There are statements for natural number x, like followings
m: "x is even natural number"
n: "x+1 is odd number and x>1"
l: "x is positive integer multiple of two"
m, n, l has same boolean value for x. If m(x) is true, n(x), l(x) is also true. m(x) is false, n(x), l(x) is also false.
Let's define this statements are "equivalent for x." Hence n, l is equivalent for x with m.
Another example
q: "x is natural number and 3.5 < x < 10"
p: "x is integer and 3 < x < 19/2"
We can say "q is equivalent for x with p"
Now, let set M is "all Gödel numbers of the statements that are equivalent for x with statement m"

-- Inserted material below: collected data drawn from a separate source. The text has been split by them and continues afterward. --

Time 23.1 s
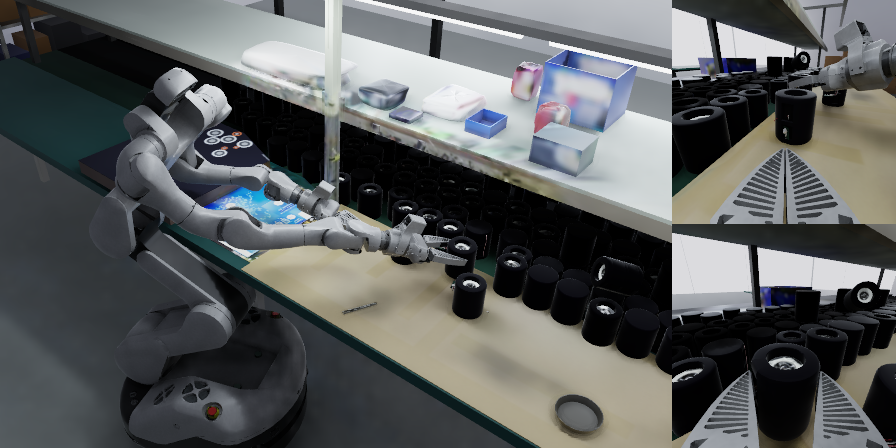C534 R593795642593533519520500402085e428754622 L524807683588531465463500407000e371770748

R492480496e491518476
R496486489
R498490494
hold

Set M is infinite set of natural numbers that is dependent for m.
My question: For given m (a statement of x), set M is recursively enumerable?

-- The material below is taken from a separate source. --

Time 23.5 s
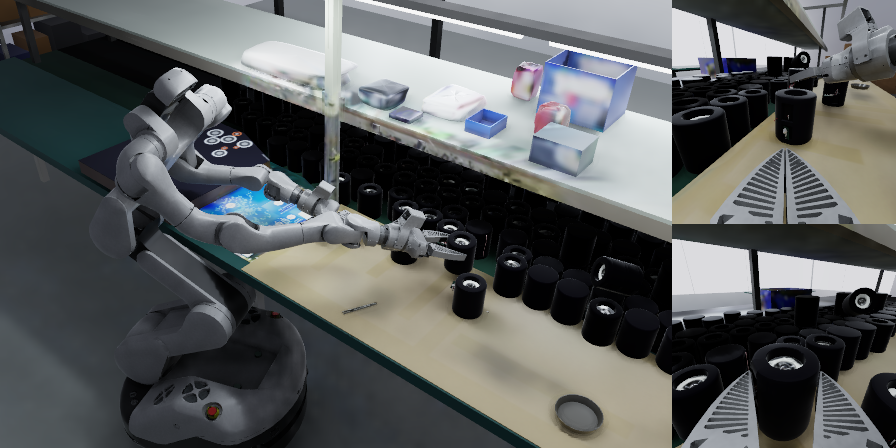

The set of Gödel numbers of statements that are equivalent to a fixed m is never recursively enumerable, no matter what the statement m is. The reason is that, for any statement s that does not involve x or other free variables, and that is therefore simply true or false, we have that s is true if and only if the compound statement "s iff m" is equivalent to m. So if we could recursively enumerate the (Gödel numbers of) statements equivalent to m, then we could also recursively enumerate the true statements s, which would contradict Tarski's theorem that the set of (Gödel numbers of) true statements of arithmetic is not even arithmetically definable, let alone recursively enumerable.